Integration of the ResolveOME™ multi-omics workflow with IDT xGen™ hybridization capture at single-cell resolution to obtain high quality exome data

Durga M. Arvapalli, Isai Salas-González, Benjamin Warlick, Viren Amin, Swetha D. Velivela, Katie Kennedy, Jamie Remington, Jeff Blackinton, Victor J. Weigman, Gary L. Harton, Jay A.A. West, Jon S. Zawistowski

Simultaneous examination of multiple -omic layers in single cells offers essential insights to decode the complexity of cancer and understand the pathophysiology of oncogenesis as well as tumor progression.
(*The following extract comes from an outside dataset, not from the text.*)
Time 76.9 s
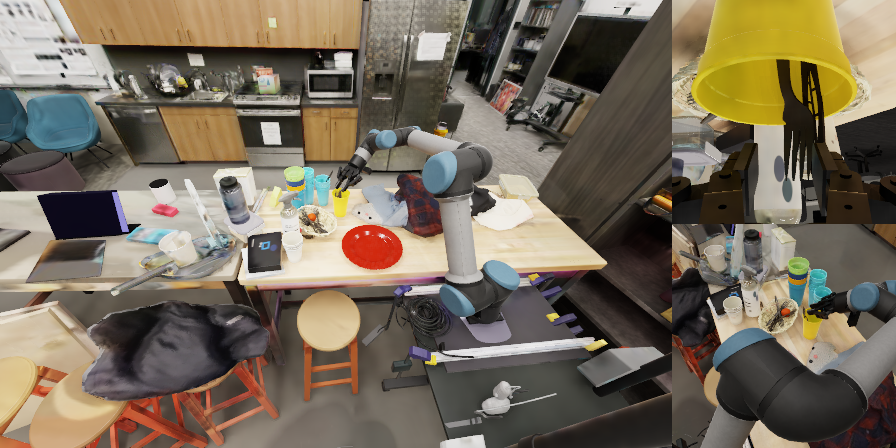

ResolveOME™ amplification chemistry provides these insights through unified whole-genome and full-length transcriptome information from the same single cell. While whole genome sequencing (WGS) provides the complete complement of genomic elements for discovery, whole exome sequencing (WES) offers a cost-effective alternative while still providing the ability to ascertain the entirety of coding sequence.
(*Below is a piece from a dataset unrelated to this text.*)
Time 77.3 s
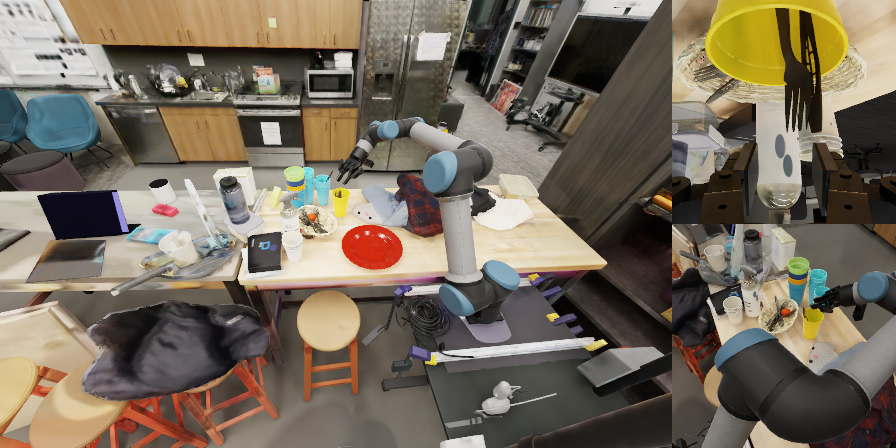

Here we extend ResolveOME™ to a robust hybrid capture workflow to examine whole exomes. The core ResolveOME™ workflow is unification of template-switching single-cell RNAseq chemistry with ResolveDNA® whole genome amplification (WGA) technology, whereby the cDNA synthesized is separated from the genomic amplification fraction through affinity purification. The ResolveDNA® Library Preparation kit with enzymatic fragmentation was used to create libraries from the amplified genomic fraction. Prior to performing hybrid capture, low pass sequencing ensured high library complexity as assessed by the preseq algorithm. The libraries were pooled and enriched using the IDT xGen™ Exome Research Panel v2. The pool was 2X150 sequenced on an Illumina NextSeq 1000 instrument. The samples were downsampled to 40 million reads per library where analysis using BaseJumper™ software showed base coverage of 98% at 1X and 96% at 10X. The single-cell SNV calling metrics showed excellent precision and sensitivity of 99% and 92% respectively with robust allelic balance across single cells and with on + near target bases over 85%.

We demonstrated the successful coupling of the ResolveOME™ multi-omics workflow with IDT xGen™ Research Panel v2 hybridization capture of genomic libraries, providing the researcher a WES option in addition to WGS for maximizing cost and efficiency, with the key attributes of robust exomic metrics.